CUDA out of memory.

Open TreasureHunter opened this issue 7 months ago • 0 comments

非常出色的工作！您在文中4.1.4章节提到实验GPU配置是一张RTX 4090 24GB，我使用llama3.1测试longbench，在最开始的narrativeqa任务就出现OOM问题。您提供的run_llama.sh文件中device设置为0和1，我只设置了device为0，在单张4090进行实验，其他设置均和sh文件保持一致。

Traceback (most recent call last):
  File "/root/PQCache/vq_pred.py", line 463, in <module>
    get_pred(args, model, tokenizer, 0, world_size, data_all, max_length, max_gen,
  File "/root/PQCache/vq_pred.py", line 178, in get_pred
    output = model.generate(
  File "/root/miniconda3/envs/pqcache/lib/python3.10/site-packages/torch/utils/_contextlib.py", line 115, in decorate_context
    return func(*args, **kwargs)
  File "/root/miniconda3/envs/pqcache/lib/python3.10/site-packages/transformers/generation/utils.py", line 1989, in generate
    result = self._sample(
  File "/root/miniconda3/envs/pqcache/lib/python3.10/site-packages/transformers/generation/utils.py", line 2932, in _sample
    outputs = self(**model_inputs, return_dict=True)
  File "/root/miniconda3/envs/pqcache/lib/python3.10/site-packages/torch/nn/modules/module.py", line 1518, in _wrapped_call_impl
    return self._call_impl(*args, **kwargs)
  File "/root/miniconda3/envs/pqcache/lib/python3.10/site-packages/torch/nn/modules/module.py", line 1527, in _call_impl
    return forward_call(*args, **kwargs)
  File "/root/PQCache/vq_method/llama31_patch.py", line 461, in forward
    outputs = self.model(
  File "/root/miniconda3/envs/pqcache/lib/python3.10/site-packages/torch/nn/modules/module.py", line 1518, in _wrapped_call_impl
    return self._call_impl(*args, **kwargs)
  File "/root/miniconda3/envs/pqcache/lib/python3.10/site-packages/torch/nn/modules/module.py", line 1527, in _call_impl
    return forward_call(*args, **kwargs)
  File "/root/PQCache/vq_method/llama31_patch.py", line 312, in forward
    layer_outputs = decoder_layer(
  File "/root/miniconda3/envs/pqcache/lib/python3.10/site-packages/torch/nn/modules/module.py", line 1518, in _wrapped_call_impl
    return self._call_impl(*args, **kwargs)
  File "/root/miniconda3/envs/pqcache/lib/python3.10/site-packages/torch/nn/modules/module.py", line 1527, in _call_impl
    return forward_call(*args, **kwargs)
  File "/root/miniconda3/envs/pqcache/lib/python3.10/site-packages/transformers/models/llama/modeling_llama.py", line 693, in forward
    hidden_states = self.mlp(hidden_states)
  File "/root/miniconda3/envs/pqcache/lib/python3.10/site-packages/torch/nn/modules/module.py", line 1518, in _wrapped_call_impl
    return self._call_impl(*args, **kwargs)
  File "/root/miniconda3/envs/pqcache/lib/python3.10/site-packages/torch/nn/modules/module.py", line 1527, in _call_impl
    return forward_call(*args, **kwargs)
  File "/root/miniconda3/envs/pqcache/lib/python3.10/site-packages/transformers/models/llama/modeling_llama.py", line 253, in forward
    down_proj = self.down_proj(self.act_fn(self.gate_proj(x)) * self.up_proj(x))
torch.cuda.OutOfMemoryError: CUDA out of memory.

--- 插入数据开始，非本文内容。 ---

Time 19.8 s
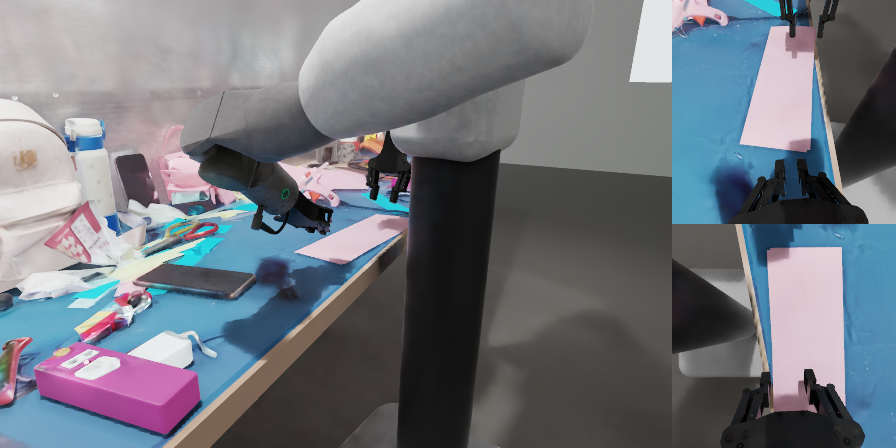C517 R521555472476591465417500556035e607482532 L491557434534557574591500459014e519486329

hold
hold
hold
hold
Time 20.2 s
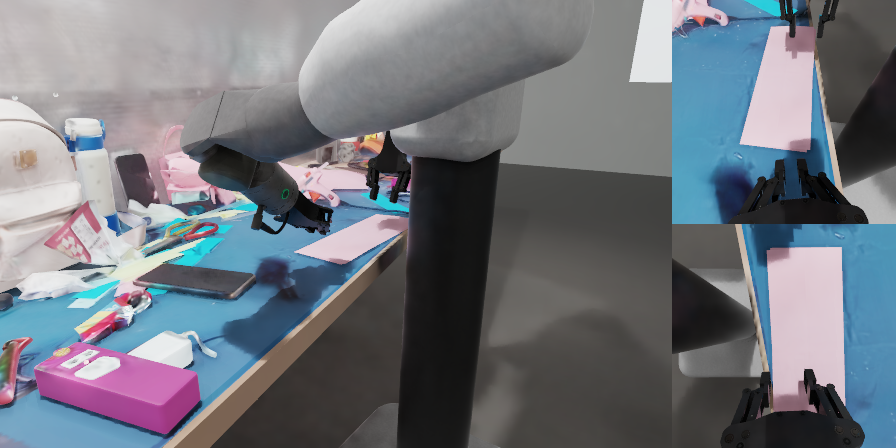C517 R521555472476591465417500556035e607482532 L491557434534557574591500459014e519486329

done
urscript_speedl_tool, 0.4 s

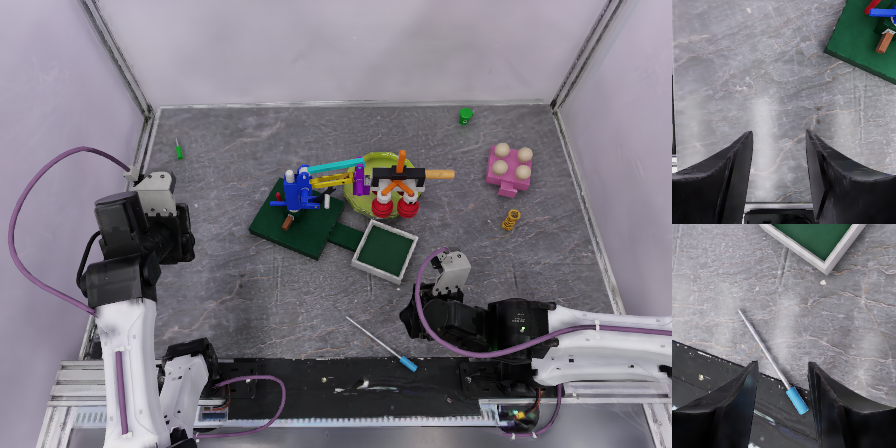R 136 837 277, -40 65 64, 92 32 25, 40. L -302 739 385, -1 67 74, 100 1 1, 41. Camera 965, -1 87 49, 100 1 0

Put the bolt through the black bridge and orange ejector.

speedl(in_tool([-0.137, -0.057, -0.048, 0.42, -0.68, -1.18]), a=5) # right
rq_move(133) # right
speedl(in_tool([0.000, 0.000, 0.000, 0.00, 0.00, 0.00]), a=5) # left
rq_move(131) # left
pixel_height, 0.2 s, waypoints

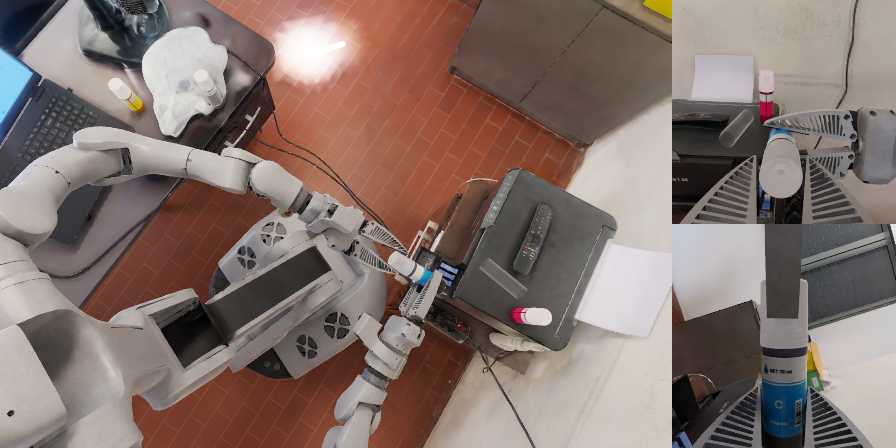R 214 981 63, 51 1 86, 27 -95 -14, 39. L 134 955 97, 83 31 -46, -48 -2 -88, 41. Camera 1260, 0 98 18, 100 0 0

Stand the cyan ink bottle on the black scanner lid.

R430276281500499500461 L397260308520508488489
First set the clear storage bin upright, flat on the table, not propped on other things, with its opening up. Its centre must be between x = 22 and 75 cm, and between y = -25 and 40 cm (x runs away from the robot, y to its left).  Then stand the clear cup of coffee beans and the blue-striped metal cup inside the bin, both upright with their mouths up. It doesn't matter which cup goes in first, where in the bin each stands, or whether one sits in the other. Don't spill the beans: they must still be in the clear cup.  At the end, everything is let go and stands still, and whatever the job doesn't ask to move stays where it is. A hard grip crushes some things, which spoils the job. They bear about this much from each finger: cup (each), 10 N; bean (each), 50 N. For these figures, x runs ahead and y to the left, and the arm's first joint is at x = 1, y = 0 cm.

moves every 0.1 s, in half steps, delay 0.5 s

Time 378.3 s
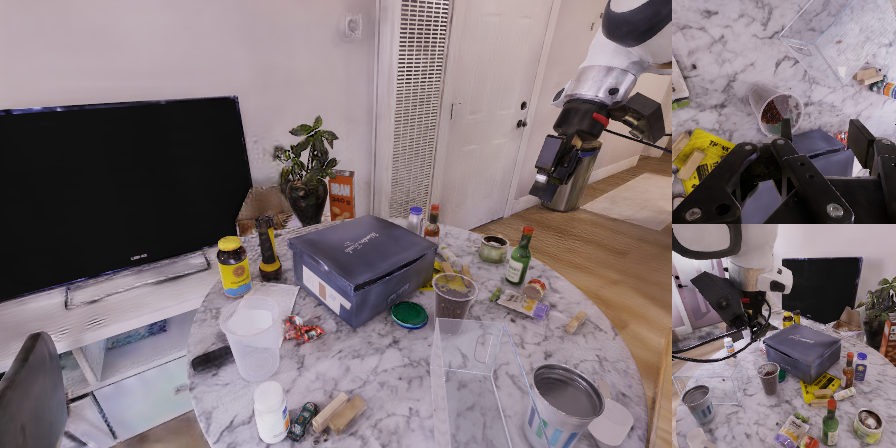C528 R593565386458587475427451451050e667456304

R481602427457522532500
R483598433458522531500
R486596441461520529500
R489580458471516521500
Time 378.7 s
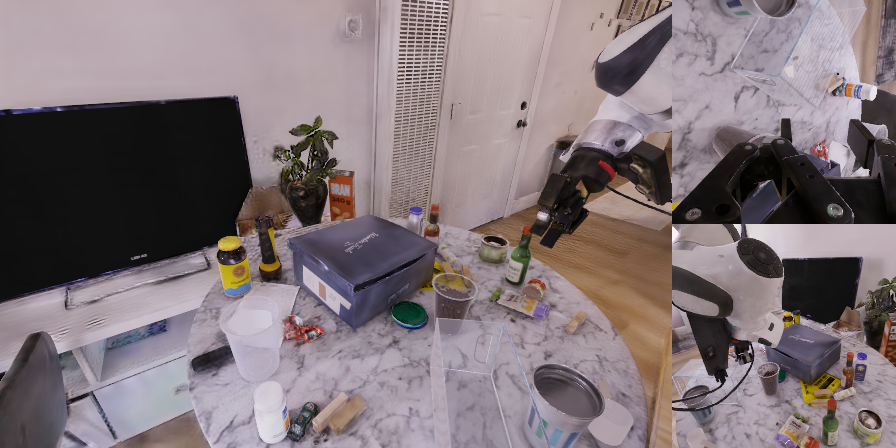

Tried to allocate 1.25 GiB. GPU 0 has a total capacty of 23.53 GiB of which 1.21 GiB is free. Including non-PyTorch memory, this process has 21.90 GiB memory in use. Process 34887 has 384.00 MiB memory in use. Of the allocated memory 21.35 GiB is allocated by PyTorch, and 76.91 MiB is reserved by PyTorch but unallocated. If reserved but unallocated memory is large try setting max_split_size_mb to avoid fragmentation.  See documentation for Memory Management and PYTORCH_CUDA_ALLOC_CONF

期待您的答复，不胜感激！

May 28 '25 07:05 TreasureHunter